Maybe his family didn’t do that.
Maybe the Ivanov family chose to ruin people’s lives in other ways.
Come on. Is he really ruining my life like this?
I hated to question myself like that. It was so tempting to believe that he couldn’t be that bad.
That maybe he was a good guy and was simply misunderstood.
He had saved me that night from those creeps at the party.
He did make me feel very good when we had fucked in that private room.
And he did kill Lenny for me, sparing me from more abuse.
I shook my head, stubborn.
He can’t be a hero.
He’s a Mafia man.
He is a boss used to killing people.
Don’t let yourself be so stupid, Sloane.
Don’t be so deluded.
I owed it to this baby to protect him or her from this man who kidnapped me.
Pacing and thinking nonstop didn’t show me how to move forward. This stubborn and sullen act was all that I could do to fight back.
But this couldn’t go on forever. Now that I was rested and fed, no longer weak with the threat of passing out from exhaustion, I had to figure out a way to speak with him. I had to let him know that he was wrong to keep me here like a toy on a shelf.
He couldn’t control me forever.
I frowned at the door as I approached the comfiest armchair.
You can’t stay away forever, either.
I sat, dejected about the fact that he didn’t visit me often. When he did, it felt more like he was just checking in to make sure that his pet was still alive in its cage.
That night, he did.
Long since finished with my dinner tray and trying to read that out-of-date historical romance, I lifted my head at the sound of the door opening.
He was returning late in the night, and I tensed up at him.
Fuck you, Maxim.
I had become a pro at chanting it in my mind since I was determined to remain silent.
He entered the room and closed the door behind him, appearing impassive as ever to my glare.
This wasn’t any different from what he did before. He was consistent about keeping me sheltered from anyone else in this big house. Aside from the maid, who never said a word, I had no idea how many people were in this building, where it was, or anything else about my location. I could only guess that the first night I was here, he hadn’t taken me too far since I was still in my stripper costume.
But then, something else happened.
I froze, bracing myself.
He didn’t stroll leisurely by the door as he’d sigh then ask if I wanted anything or needed anything.
Tonight, he locked his intense focus on me.
He approached me directly, striding across the room.
Alarmed by his attention on me, I stood up from the chair.
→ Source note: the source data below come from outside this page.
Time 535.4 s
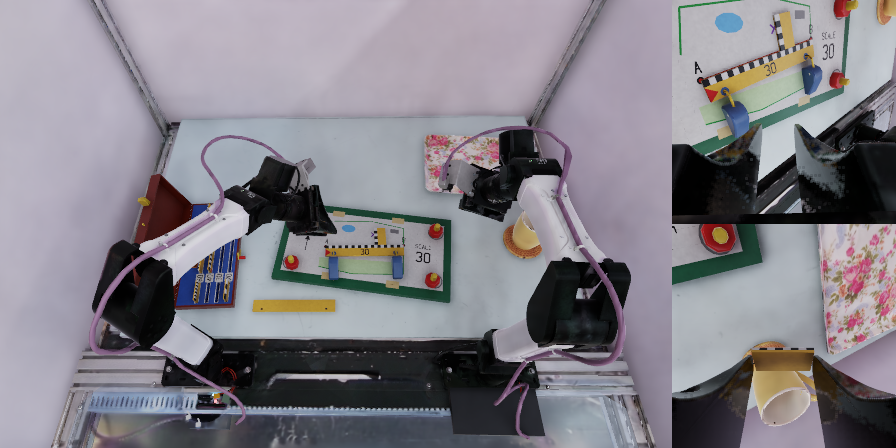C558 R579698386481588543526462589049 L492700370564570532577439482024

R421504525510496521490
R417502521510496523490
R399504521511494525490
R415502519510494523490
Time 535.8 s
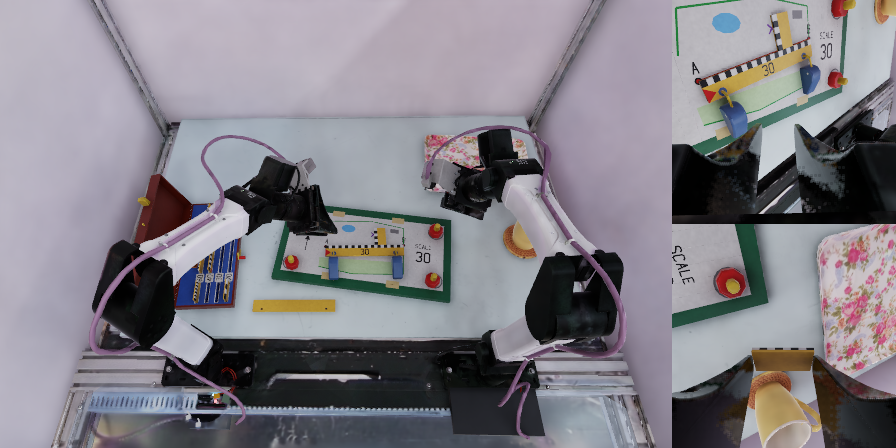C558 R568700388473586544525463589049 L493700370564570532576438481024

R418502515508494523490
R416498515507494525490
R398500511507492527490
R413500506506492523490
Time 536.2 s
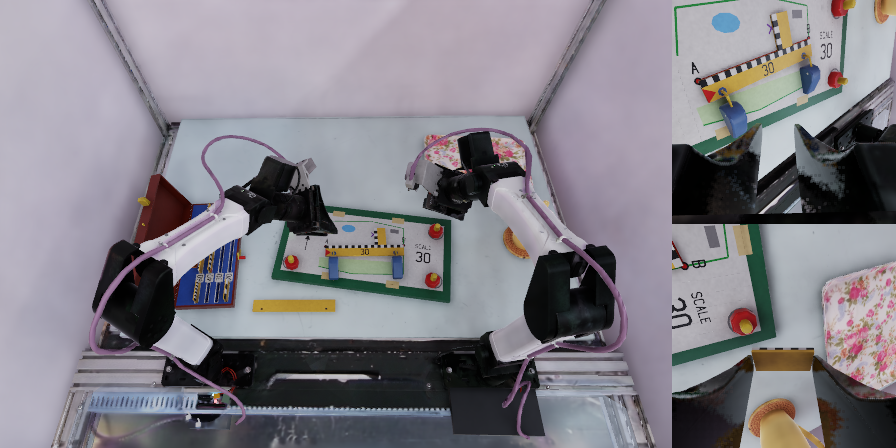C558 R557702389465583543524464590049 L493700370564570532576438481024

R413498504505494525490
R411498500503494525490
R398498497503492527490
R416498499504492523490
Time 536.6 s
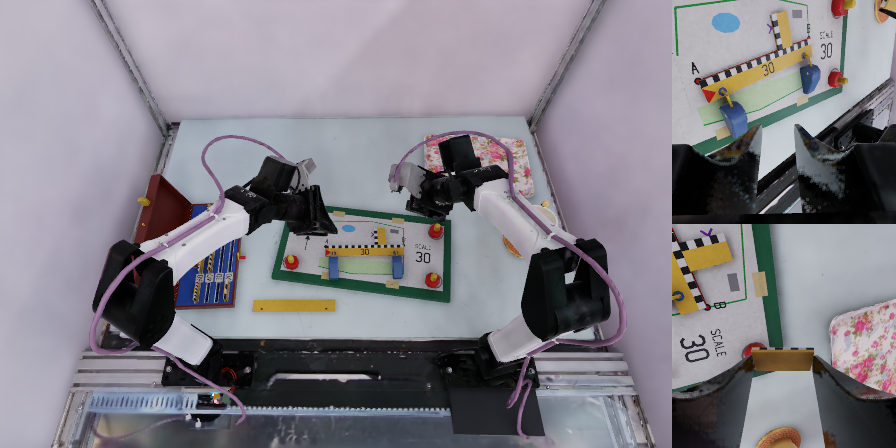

The yellowed paperback fell from my hands, but I dismissed the slight impact of it dropping onto my bare feet.
With his hungry gaze honed in on me, I swallowed hard and felt too exposed, too vulnerable.
Too… weak.
Tilting my head to the side, I rounded the chair to keep it between us as he stalked confidently after his prey.
Me.
I was his prey.
I was his toy.
His captive.
And I had no clue what else he wanted from me as he reached for the knot of his tie and tugged at it.
Oh, fuck.
This time, I was silent because I had no damn idea what to say.